EasyEdit
EasyEdit is a text editor for your phone written in Python for Symbian S60. It has an efficient and clean user interface that is much nicer and easier to navigate than the interface of other text editors like LightNotepad and DEdit.
EasyEdit supports many different text encodings, probably more than any other mobile phone text editor.
Version 2.01 of EasyEdit was completely rewritten from scratch and is supposed to be more stable than the previous versions. And stable it is: it worked on my Nokia phones without any problem.
Python should be installed on your phone, and EasyEdit should be installed on the same drive as Python.
EasyEdit v2.01 is unsigned. You have to sign it through the website of Open Signed Online, or with your own certificate, or you can simply set your phone free and never worry about the clumsiness of the Symbian program signing bureaucracy again.
• EasyEdit
• Python for Symbian S60
Dictionary by Vikrant P. Chavan
Dictionary by Vikrant P. Chavan (not to be confused with Dictionary by Simon Judge) is a simple mobile Java dictionary. No translations, no speech function, no phonetic spelling, but just a simple description of what a word means.

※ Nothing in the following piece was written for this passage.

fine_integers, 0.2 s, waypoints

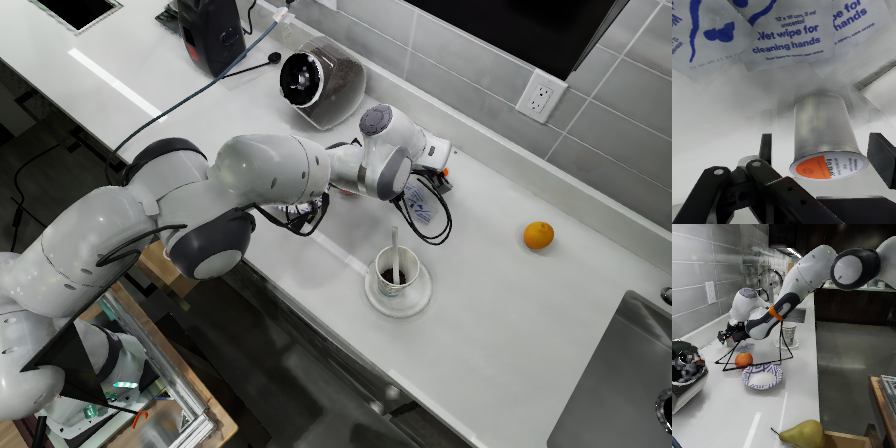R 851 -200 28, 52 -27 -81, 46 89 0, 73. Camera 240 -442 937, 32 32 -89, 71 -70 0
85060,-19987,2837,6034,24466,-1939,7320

Dictionary is a little bit too simple, though. It doesn't do T9 predictive text, it can only be closed with the red key, and when a word has multiple meanings it doesn't describe them all. Hitting the clear key of your phone doesn't just delete the letter entered last, but the entire word. "Backspace" is counterintuitively tied to the right softkey.
When you start the program, it displays an animated, Matrix-like screen, which is not to everyone's taste. Worse yet, the latest version added two distracting lines of scrolling text to the main window to promote the program and its maker, and there's a prominent link to wap.getjar.com tied to the left softkey that just gets in the way.
But Dictionary by Vikrant P. Chavan has all the interesting four letter words that are censored by other dictionaries, and it lets you bookmark words that you look up often.